= Arthur Feuerstein =

American chess player (1935–2022)

Arthur William Feuerstein (December 20, 1935 – February 2, 2022) was an American chess master, and winner of the first U.S. Armed Forces Chess Championship in 1960. He represented the United States twice in FIDE Student Olympiads.

==Early life and education==
In 1950, Feuerstein, then age 14, represented the US in the first World Junior Invitational tournament, held in Birmingham, England. This evolved into the first official World Junior Championship, held the next year, and ever since. At the time, Feuerstein was a student at William Howard Taft High School (New York City) in the Bronx, and had just begun playing chess a couple of years earlier. He represented his school in city scholastic play, both team and individual, and graduated in 1953. He began his college studies at Baruch College later that same year.

In 1956, Feuerstein tied for second at the USA Junior Championship in Philadelphia, won by Bobby Fischer; their individual game was drawn. At age 21, Feuerstein won the U.S. Junior Blitz Championship, leaving Fischer in a close second place. The game between them ended in a draw. Feuerstein had a record of (+1−1=3) against Fischer, Feuerstein getting a win against Fischer in the 1956 Greater New York City Open. That same year, Feuerstein, representing Baruch, was the top scorer on board one at the Pan American Intercollegiate Team Chess Championship, in Philadelphia.

==Good finishes in important events==
Feuerstein scored 6.5/11, for a tied 3-4th place, in the 3rd Rosenwald Trophy tournament of 1956, in New York, which was the 'de facto' U.S.A. Championship; the event was won by GM Samuel Reshevsky. Then, in 1957-58, Feuerstein scored 6.5/13, for a shared 6-8th place, in the U.S.A. Championship, in New York, won by Fischer.

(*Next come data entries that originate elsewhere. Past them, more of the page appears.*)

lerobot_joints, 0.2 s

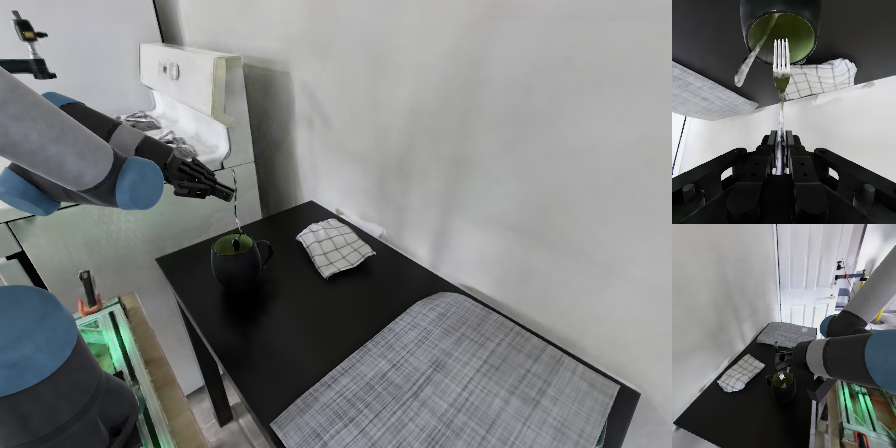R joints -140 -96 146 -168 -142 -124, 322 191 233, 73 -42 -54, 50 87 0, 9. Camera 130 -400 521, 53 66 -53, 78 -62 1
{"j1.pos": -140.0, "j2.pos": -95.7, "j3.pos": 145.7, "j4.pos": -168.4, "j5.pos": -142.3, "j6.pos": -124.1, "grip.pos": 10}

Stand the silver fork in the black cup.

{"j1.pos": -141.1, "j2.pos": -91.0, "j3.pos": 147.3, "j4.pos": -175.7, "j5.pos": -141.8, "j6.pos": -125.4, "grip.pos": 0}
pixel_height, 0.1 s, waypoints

==Represents USA in team play, Armed Forces champion==
In 1957, Feuerstein was selected, along with IM William Lombardy, Edmar Mednis, Anthony Saidy, and reserve Robert Sobel, to play in the Fourth World Student Team Chess Championship in Reykjavík, where the United States team took fifth place. Feuerstein, on third board, scored (+5, =1, -5). The following year, the same team was chosen to represent the U.S. again, in Varna, where they finished sixth. Feuerstein, on fourth board this time, scored (+5, =2, -2). He met his future wife Alice at this event.

Feuerstein joined the United States Army in 1958, following college graduation from the City University of New York's Baruch College, in business.

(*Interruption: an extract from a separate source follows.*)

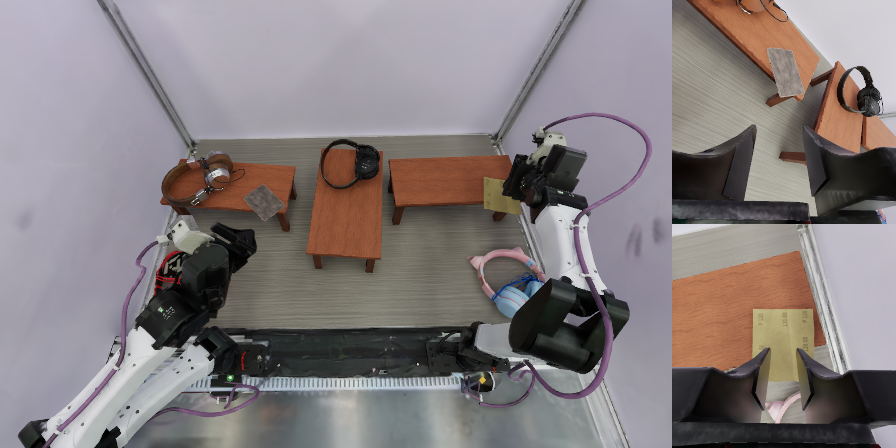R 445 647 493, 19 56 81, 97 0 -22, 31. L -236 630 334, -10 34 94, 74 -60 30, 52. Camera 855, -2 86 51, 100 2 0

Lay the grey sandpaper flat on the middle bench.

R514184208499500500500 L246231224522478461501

In 1960, the first United States Armed Forces Chess Championship was held at the American Legion Hall of Flags in Washington, D.C. There were 12 invited participants. Air Force Captain John Hudson and Army SP4 Feuerstein tied for first place. Hudson was a bombardier-navigator on B-52 bombers, and a former US Amateur champion. Feuerstein was stationed in Paris at this time.

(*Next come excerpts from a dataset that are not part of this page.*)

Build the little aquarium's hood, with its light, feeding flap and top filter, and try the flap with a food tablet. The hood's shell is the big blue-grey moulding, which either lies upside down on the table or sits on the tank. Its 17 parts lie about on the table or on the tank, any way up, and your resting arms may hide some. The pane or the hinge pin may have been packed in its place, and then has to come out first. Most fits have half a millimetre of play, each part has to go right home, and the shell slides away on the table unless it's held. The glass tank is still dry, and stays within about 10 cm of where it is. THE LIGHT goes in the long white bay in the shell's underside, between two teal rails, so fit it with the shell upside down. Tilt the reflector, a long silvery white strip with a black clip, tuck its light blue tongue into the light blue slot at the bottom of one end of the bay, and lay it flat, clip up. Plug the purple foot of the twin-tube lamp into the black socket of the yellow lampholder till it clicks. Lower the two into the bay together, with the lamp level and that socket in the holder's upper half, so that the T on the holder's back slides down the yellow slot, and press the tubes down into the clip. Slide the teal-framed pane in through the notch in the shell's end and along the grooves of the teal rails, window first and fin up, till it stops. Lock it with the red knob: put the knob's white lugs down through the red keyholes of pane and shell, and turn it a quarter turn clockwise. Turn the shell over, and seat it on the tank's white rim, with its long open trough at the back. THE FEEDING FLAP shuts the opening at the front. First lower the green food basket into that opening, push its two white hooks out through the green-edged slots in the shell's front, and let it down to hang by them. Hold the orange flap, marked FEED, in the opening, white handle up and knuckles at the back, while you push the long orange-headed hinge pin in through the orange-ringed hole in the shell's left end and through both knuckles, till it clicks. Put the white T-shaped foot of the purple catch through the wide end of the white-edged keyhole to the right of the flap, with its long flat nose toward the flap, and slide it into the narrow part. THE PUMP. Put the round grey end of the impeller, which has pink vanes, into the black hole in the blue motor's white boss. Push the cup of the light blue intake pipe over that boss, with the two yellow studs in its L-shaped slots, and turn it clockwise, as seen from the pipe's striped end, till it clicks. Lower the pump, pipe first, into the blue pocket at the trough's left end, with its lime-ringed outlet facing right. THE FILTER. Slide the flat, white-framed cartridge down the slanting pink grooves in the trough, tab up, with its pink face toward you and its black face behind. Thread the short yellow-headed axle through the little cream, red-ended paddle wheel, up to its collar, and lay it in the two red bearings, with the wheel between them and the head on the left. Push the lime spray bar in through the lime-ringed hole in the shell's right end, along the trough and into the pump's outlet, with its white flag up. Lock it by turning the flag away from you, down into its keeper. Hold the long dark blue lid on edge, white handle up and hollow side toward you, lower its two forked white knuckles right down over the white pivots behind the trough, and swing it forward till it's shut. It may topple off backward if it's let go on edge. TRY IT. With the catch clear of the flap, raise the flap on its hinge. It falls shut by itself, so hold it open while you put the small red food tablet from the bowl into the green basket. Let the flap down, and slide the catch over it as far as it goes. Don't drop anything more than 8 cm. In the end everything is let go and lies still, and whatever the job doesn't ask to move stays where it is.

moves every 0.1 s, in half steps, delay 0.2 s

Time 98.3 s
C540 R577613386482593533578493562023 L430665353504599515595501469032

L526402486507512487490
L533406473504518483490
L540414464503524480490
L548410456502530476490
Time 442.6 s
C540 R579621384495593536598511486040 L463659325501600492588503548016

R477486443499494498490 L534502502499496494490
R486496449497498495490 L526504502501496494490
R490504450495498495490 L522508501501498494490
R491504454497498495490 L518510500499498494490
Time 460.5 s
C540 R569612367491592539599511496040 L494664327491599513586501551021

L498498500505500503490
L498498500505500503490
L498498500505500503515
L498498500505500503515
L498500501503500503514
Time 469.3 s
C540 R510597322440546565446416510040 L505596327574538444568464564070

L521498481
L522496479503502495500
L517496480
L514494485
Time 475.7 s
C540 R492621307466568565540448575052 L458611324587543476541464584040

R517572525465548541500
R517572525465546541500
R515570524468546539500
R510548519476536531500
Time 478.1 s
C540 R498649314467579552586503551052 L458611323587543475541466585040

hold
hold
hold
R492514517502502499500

Although Feuerstein was never awarded an international chess title, he did make two tournament scores at the New York title events, in 1956 and 1957–58, at or very near that level. His 1958 Varna result is also near that level. International chess ratings did not exist yet at the time he was making his best results, but the website chessmetrics.com, which rates historical events and players on a retrospective basis using formulae similar to those used for current calculations, assigns Feuerstein a rating of 2559 for June 1957, good for #86 in the world, and well within current IM standard. When FIDE ratings were introduced in 1970, Feuerstein had earned a rating in the 2350 range.

==Car accident, recovery, and later life==
In 1973, Feuerstein was involved in a car accident that left him in a semi-coma for six weeks, unable to speak. When he awoke, he remembered how to play chess well, including his openings. He spent the next several years in intensive physical and speech therapy, but never fully recovered. He continued to play chess after the accident, and in fact was rated as one of the top 10 players in his age group in the world when he was 65 years old.

Feuerstein died in Mahwah, New Jersey on February 2, 2022, at the age of 86. He suffered from pancreatic and liver cancer prior to his death.